Start with a real response
Suppose an API returns user data like this.
{
"id": 42,
"name": "Ada Lovelace",
"email": "ada@example.com",
"roles": ["admin", "editor"],
"profile": {
"company": "Example Inc.",
"timezone": "Asia/Tokyo"
},
"lastLoginAt": null
}
First, paste it into the JSON formatter.
This makes the structure easier to scan and helps catch syntax problems before generating anything from it.
Generate TypeScript types
Next, use the JSON to TypeScript tool to generate a type from the response shape.
export interface UserResponse {
id: number;
name: string;
email: string;
roles: string[];
profile: Profile;
lastLoginAt: null;
}
export interface Profile {
company: string;
timezone: string;
}
At this point, review the generated type instead of pasting it blindly.

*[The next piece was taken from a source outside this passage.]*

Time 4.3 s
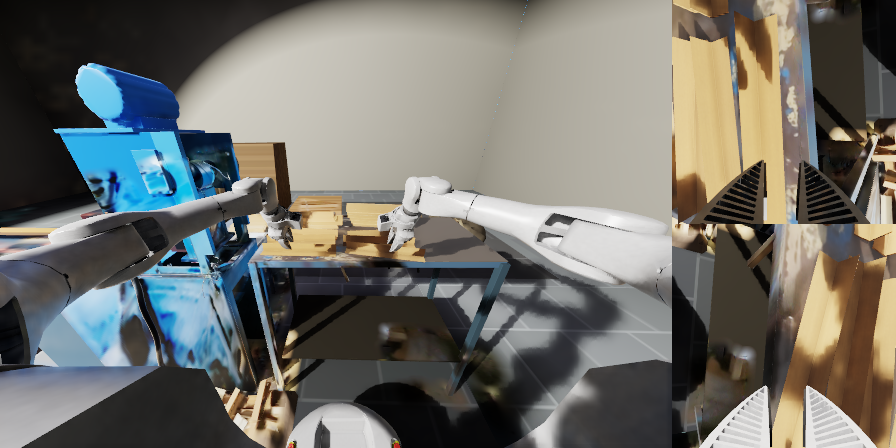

For example, lastLoginAt may be string | null in the actual API, even if the sample response only contains null.
Add runtime validation with Zod
Types help during development, but they do not validate data at runtime.
If the response comes from an external service, generate a Zod schema as well.
const UserResponseSchema = z.object({
id: z.number(),
name: z.string(),
email: z.string(),
roles: z.array(z.string()),
profile: z.object({
company: z.string(),
timezone: z.string()
}),
lastLoginAt: z.null()
});
Then adjust the schema to match the real contract.
lastLoginAt: z.string().datetime().nullable()
That small edit makes the schema useful beyond the single example response.
What to check before review
- Fields that may be
null - Arrays that may be empty
- Optional fields that are missing from the sample
- Date strings that need stricter validation
- IDs that may be strings in another environment
This keeps the implementation grounded in real data while still leaving room for the actual API contract.